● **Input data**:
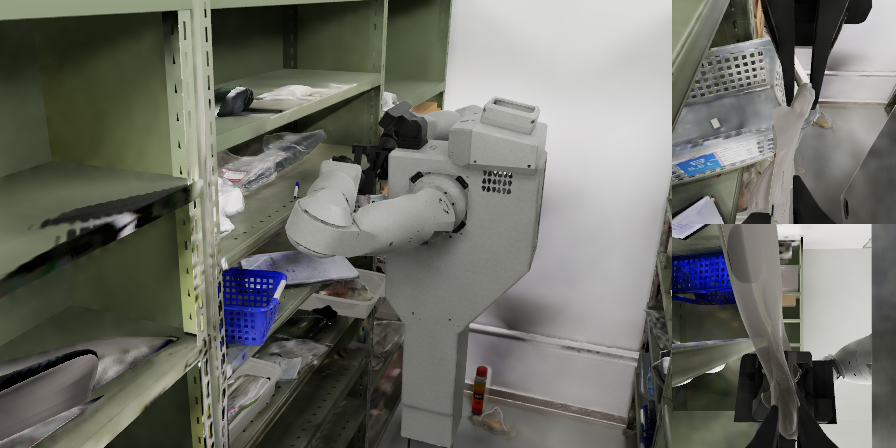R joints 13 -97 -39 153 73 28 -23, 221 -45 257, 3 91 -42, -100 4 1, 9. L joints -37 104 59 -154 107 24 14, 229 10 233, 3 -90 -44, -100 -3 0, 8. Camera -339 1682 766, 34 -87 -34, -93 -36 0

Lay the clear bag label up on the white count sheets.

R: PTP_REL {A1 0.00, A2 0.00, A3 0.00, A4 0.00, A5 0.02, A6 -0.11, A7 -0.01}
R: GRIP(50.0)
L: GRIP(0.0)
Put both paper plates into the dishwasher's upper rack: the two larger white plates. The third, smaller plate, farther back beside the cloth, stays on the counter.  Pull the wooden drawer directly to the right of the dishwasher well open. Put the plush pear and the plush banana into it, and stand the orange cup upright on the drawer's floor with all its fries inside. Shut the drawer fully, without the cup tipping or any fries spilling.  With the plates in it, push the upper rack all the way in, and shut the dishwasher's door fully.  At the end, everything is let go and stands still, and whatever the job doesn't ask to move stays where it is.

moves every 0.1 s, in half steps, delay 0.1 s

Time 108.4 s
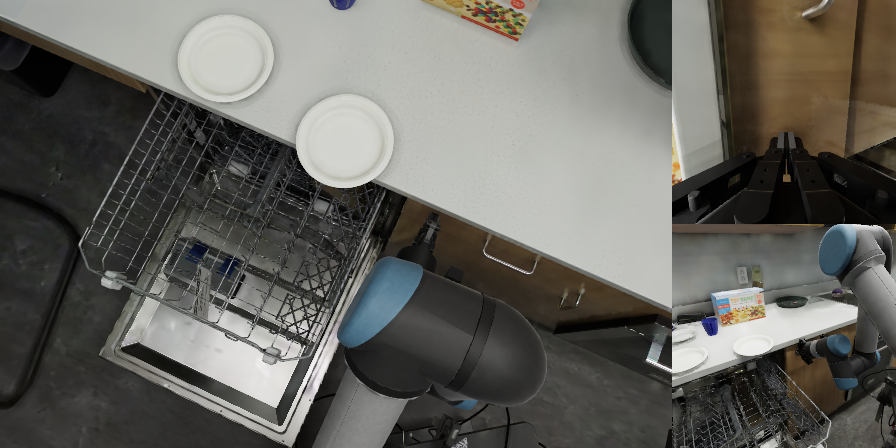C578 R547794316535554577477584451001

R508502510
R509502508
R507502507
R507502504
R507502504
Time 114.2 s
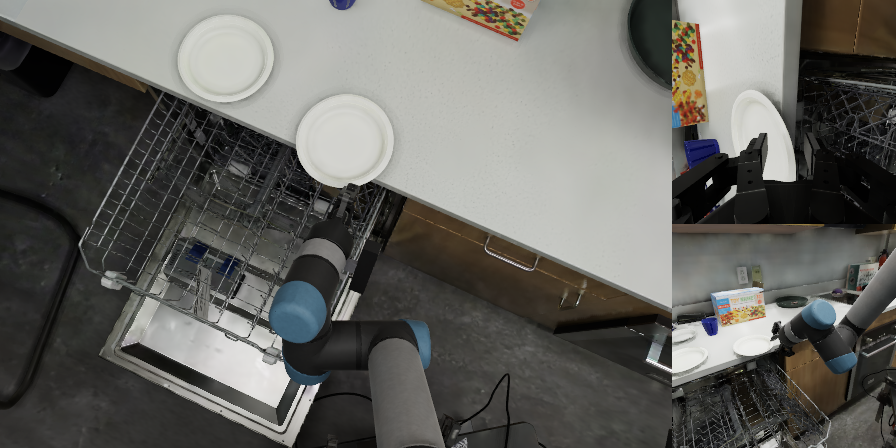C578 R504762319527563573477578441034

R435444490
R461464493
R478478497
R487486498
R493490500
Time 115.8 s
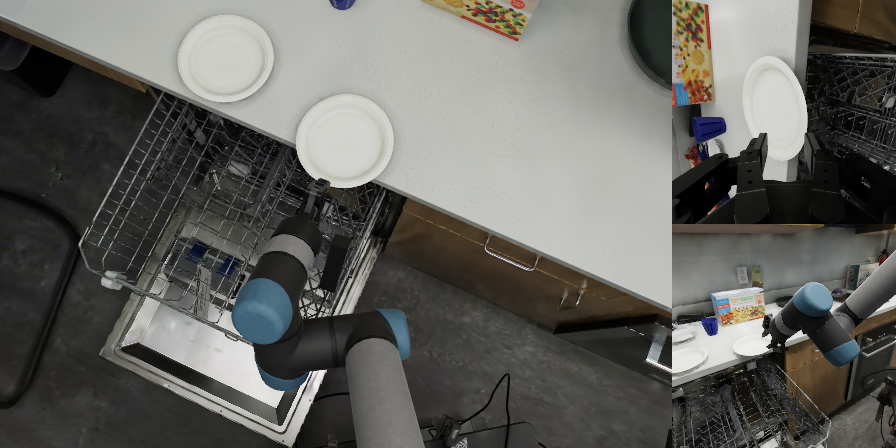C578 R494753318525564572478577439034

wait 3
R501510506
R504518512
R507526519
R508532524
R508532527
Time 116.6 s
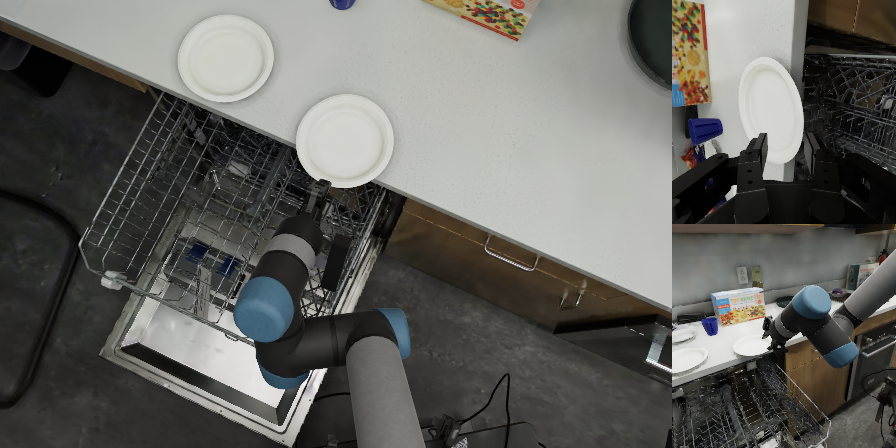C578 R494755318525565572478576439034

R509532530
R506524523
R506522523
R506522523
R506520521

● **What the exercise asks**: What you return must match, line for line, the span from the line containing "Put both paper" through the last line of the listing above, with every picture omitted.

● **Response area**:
Put both paper plates into the dishwasher's upper rack: the two larger white plates. The third, smaller plate, farther back beside the cloth, stays on the counter.  Pull the wooden drawer directly to the right of the dishwasher well open. Put the plush pear and the plush banana into it, and stand the orange cup upright on the drawer's floor with all its fries inside. Shut the drawer fully, without the cup tipping or any fries spilling.  With the plates in it, push the upper rack all the way in, and shut the dishwasher's door fully.  At the end, everything is let go and stands still, and whatever the job doesn't ask to move stays where it is.

moves every 0.1 s, in half steps, delay 0.1 s

Time 108.4 s
C578 R547794316535554577477584451001

R508502510
R509502508
R507502507
R507502504
R507502504
Time 114.2 s
C578 R504762319527563573477578441034

R435444490
R461464493
R478478497
R487486498
R493490500
Time 115.8 s
C578 R494753318525564572478577439034

wait 3
R501510506
R504518512
R507526519
R508532524
R508532527
Time 116.6 s
C578 R494755318525565572478576439034

R509532530
R506524523
R506522523
R506522523
R506520521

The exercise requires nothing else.